一种新的试验-数值方法定量评价非饱和地基中开放式桩

地下水位随季节波动较大，这可能会改变地下吸力的分布。研究表明，土体吸力的变化会影响桩的受力性能。然而，在控制吸力分布条件下进行的桩载试验很少。因此，对于非饱和地基中吸力对桩承载力的影响，目前还缺乏高质量的数值量化数据。在这项研究中，我们提出了一种新的实验-数值方法来定量研究吸力对非饱和地基中开放式单桩的影响。首先设计了一种新型的模型试验装置，该装置采用微孔膜过滤器悬挂水柱技术均匀控制土壤的吸力分布。利用该装置，在沙地上对模型开放式桩进行了三种特定吸力条件下的荷载试验。采用土-水-空气耦合有限元-有限差分分析方法对模型试验结果进行了模拟。试验和模拟结果表明，GWL变化产生的吸力增大了土体的bishop型骨架应力和剪胀力，从而增强了桩的承载力。此外，该数值方法准确地捕捉了非饱和地基中桩的承载特性，使工程师能够有效地估计实际非饱和地基中桩的承载力，这是一个至今仍未解决的难题。

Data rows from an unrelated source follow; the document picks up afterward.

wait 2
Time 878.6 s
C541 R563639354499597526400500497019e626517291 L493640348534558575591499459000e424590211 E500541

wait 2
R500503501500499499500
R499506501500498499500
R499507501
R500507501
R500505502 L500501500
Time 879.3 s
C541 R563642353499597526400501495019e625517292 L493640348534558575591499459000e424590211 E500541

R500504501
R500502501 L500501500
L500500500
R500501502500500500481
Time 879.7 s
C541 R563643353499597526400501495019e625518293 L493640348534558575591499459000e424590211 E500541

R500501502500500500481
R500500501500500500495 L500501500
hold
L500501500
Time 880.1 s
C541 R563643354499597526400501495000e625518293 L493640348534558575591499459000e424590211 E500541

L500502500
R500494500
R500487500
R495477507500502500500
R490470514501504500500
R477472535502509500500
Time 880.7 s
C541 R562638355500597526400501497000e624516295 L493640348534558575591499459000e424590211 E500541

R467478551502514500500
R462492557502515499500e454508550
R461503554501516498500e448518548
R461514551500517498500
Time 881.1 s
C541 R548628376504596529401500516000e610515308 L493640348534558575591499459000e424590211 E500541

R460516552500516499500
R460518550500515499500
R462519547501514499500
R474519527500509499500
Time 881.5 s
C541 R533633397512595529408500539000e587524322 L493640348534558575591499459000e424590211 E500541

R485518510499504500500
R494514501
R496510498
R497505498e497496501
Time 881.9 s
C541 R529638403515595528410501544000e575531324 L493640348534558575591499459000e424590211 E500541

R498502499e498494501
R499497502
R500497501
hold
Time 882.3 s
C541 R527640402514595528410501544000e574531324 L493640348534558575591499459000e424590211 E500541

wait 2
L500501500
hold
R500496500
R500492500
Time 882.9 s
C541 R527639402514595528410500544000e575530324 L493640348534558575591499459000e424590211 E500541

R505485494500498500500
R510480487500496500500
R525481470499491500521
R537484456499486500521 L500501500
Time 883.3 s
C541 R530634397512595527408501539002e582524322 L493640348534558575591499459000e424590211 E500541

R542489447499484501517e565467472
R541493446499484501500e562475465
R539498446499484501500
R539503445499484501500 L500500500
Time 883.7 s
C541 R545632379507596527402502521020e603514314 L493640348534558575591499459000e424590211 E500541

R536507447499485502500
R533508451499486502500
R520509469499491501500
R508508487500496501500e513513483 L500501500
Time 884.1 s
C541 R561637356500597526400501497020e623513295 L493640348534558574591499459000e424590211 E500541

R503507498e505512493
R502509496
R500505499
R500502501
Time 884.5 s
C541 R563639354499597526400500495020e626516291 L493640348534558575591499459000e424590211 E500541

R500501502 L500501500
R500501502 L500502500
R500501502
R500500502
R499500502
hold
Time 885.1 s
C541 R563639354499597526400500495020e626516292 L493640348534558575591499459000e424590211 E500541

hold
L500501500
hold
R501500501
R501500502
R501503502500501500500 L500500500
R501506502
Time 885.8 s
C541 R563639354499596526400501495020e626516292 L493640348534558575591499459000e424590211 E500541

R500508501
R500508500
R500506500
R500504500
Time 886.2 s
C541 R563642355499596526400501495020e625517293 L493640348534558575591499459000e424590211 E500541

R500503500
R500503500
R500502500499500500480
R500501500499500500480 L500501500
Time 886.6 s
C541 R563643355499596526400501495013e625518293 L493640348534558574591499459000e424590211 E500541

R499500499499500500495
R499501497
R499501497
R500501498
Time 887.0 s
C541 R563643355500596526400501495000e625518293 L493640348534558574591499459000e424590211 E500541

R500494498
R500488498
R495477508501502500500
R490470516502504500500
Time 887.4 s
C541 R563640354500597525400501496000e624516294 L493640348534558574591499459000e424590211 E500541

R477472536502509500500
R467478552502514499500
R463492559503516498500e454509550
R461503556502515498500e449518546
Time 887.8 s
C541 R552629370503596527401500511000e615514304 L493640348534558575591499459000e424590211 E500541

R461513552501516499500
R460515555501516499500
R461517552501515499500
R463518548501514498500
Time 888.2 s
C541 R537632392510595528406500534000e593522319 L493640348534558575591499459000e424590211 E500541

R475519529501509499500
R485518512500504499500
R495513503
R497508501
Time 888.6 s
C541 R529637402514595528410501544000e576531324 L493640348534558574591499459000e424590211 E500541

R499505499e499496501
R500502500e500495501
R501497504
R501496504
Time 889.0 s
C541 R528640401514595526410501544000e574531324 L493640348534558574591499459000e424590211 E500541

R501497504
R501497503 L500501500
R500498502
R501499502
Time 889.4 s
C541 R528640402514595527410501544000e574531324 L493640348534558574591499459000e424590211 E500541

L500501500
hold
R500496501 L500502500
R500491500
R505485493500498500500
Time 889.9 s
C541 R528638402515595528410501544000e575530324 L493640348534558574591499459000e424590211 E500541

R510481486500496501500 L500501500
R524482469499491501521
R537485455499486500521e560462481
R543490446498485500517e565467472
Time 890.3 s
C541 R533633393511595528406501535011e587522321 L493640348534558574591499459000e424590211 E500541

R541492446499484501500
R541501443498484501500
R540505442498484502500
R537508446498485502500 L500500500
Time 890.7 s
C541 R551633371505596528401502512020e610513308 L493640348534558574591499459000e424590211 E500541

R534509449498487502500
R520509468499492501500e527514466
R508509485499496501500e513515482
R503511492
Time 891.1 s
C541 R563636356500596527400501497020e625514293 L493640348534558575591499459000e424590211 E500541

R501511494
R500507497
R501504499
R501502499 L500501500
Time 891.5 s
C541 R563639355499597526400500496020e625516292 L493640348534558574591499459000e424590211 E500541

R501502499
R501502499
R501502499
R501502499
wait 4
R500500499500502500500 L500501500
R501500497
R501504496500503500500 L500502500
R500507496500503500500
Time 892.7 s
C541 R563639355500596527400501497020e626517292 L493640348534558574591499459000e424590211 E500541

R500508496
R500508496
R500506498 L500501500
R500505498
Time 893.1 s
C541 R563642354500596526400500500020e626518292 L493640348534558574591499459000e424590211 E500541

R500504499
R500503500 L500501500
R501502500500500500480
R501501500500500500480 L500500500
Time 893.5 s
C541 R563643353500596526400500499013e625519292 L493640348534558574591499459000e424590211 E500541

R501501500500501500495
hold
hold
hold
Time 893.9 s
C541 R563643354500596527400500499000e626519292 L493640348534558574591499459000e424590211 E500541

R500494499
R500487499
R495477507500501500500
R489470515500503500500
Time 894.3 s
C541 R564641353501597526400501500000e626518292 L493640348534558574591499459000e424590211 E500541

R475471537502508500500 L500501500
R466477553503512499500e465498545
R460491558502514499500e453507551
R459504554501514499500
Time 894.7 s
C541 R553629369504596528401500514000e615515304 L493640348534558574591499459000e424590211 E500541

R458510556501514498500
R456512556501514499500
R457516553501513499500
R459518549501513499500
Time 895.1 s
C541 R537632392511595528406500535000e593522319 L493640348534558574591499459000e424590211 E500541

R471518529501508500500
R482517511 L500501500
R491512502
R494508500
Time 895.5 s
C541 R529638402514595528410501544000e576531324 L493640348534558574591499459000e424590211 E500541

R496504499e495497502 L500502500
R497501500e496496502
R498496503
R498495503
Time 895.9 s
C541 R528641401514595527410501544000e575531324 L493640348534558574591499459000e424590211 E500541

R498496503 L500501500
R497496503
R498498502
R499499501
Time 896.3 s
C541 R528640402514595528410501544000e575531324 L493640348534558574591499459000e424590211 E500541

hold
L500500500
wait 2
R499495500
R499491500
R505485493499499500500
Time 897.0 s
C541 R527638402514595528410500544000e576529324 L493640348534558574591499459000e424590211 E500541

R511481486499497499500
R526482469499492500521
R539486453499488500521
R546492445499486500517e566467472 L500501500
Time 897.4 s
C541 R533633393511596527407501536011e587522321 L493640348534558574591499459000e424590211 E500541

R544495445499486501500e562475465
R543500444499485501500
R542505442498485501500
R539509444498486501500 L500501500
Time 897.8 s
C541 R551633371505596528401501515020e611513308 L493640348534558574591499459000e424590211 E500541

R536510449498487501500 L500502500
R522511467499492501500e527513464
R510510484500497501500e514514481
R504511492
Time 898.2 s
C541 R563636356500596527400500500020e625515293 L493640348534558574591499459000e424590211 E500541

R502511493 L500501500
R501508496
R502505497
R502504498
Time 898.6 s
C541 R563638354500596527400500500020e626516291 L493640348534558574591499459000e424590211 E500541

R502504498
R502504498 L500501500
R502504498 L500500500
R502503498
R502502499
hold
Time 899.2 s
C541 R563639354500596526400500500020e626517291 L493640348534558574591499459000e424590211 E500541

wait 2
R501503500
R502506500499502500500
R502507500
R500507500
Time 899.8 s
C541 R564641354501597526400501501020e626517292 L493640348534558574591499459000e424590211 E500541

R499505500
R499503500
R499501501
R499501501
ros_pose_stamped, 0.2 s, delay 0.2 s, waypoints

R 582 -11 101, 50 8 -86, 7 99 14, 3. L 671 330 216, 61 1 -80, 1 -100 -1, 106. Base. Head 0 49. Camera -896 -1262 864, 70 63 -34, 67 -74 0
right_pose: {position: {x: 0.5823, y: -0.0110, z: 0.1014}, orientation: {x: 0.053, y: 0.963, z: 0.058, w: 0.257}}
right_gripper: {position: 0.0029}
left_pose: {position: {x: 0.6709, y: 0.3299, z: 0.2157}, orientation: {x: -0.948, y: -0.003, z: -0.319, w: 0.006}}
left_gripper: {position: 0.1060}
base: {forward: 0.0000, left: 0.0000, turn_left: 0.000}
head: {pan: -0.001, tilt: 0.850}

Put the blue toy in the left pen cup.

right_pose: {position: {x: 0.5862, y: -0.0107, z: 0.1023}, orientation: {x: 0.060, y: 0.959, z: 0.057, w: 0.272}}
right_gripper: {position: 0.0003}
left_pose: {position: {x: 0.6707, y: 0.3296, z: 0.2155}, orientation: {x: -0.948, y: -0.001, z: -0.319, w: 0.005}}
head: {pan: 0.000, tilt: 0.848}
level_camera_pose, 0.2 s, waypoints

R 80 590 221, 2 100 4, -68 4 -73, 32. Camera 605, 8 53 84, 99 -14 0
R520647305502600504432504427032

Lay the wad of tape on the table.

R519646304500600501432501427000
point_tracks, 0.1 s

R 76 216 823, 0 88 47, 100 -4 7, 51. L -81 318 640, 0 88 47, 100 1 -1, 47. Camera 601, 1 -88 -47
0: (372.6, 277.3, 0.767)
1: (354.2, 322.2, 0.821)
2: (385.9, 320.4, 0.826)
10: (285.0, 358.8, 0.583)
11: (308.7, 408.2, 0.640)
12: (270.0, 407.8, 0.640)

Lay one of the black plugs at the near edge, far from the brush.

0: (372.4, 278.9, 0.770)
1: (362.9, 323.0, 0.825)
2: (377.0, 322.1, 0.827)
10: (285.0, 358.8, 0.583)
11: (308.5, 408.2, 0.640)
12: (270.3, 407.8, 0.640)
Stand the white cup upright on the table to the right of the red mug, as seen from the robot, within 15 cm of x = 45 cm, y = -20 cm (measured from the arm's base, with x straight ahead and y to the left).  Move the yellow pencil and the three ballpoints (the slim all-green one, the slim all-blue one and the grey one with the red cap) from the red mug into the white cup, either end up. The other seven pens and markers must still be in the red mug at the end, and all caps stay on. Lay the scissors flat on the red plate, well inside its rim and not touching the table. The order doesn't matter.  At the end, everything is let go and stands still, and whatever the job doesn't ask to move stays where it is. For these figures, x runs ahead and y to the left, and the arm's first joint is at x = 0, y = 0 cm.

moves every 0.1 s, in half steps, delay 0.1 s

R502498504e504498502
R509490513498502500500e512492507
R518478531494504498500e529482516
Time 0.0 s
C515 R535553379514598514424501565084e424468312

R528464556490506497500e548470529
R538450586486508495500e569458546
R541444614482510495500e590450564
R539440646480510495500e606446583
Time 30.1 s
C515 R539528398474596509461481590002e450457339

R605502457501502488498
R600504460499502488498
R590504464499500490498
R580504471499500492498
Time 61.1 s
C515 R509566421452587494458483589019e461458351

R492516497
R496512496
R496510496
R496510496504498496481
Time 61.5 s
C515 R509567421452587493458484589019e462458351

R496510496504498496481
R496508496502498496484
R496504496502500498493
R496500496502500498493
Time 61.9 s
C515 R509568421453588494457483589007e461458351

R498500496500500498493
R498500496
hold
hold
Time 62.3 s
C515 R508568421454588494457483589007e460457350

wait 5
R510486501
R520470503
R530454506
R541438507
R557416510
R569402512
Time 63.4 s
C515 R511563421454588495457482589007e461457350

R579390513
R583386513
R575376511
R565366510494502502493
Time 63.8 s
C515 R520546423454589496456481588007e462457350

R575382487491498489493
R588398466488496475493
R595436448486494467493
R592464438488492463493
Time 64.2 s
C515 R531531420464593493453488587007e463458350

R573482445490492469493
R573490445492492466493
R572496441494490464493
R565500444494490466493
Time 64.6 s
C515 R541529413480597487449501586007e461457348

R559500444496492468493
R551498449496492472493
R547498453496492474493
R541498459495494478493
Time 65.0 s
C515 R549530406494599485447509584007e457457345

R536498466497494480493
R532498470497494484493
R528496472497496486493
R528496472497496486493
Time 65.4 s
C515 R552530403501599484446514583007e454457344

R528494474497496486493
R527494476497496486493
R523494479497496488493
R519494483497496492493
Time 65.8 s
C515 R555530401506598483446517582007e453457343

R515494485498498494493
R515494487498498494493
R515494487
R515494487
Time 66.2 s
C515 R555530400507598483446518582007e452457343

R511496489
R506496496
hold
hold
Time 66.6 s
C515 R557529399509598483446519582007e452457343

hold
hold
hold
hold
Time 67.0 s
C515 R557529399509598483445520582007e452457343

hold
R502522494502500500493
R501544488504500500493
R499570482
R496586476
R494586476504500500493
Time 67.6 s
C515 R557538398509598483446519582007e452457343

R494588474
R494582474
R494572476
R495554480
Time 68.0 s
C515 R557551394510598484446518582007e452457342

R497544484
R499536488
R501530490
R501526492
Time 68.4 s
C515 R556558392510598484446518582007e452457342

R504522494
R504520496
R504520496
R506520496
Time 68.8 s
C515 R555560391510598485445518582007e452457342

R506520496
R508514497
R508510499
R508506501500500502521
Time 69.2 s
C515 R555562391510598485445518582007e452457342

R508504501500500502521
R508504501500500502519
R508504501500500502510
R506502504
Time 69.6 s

本文章由计算机程序翻译，如有差异，请以英文原文为准。

求助全文

约1分钟内获得全文求助全文

来源期刊

Computers and Geotechnics 地学-地球科学综合

CiteScore

9.10

自引率

15.10%

发文量

438

审稿时长

45 days

期刊介绍： The use of computers is firmly established in geotechnical engineering and continues to grow rapidly in both engineering practice and academe. The development of advanced numerical techniques and constitutive modeling, in conjunction with rapid developments in computer hardware, enables problems to be tackled that were unthinkable even a few years ago. Computers and Geotechnics provides an up-to-date reference for engineers and researchers engaged in computer aided analysis and research in geotechnical engineering. The journal is intended for an expeditious dissemination of advanced computer applications across a broad range of geotechnical topics. Contributions on advances in numerical algorithms, computer implementation of new constitutive models and probabilistic methods are especially encouraged.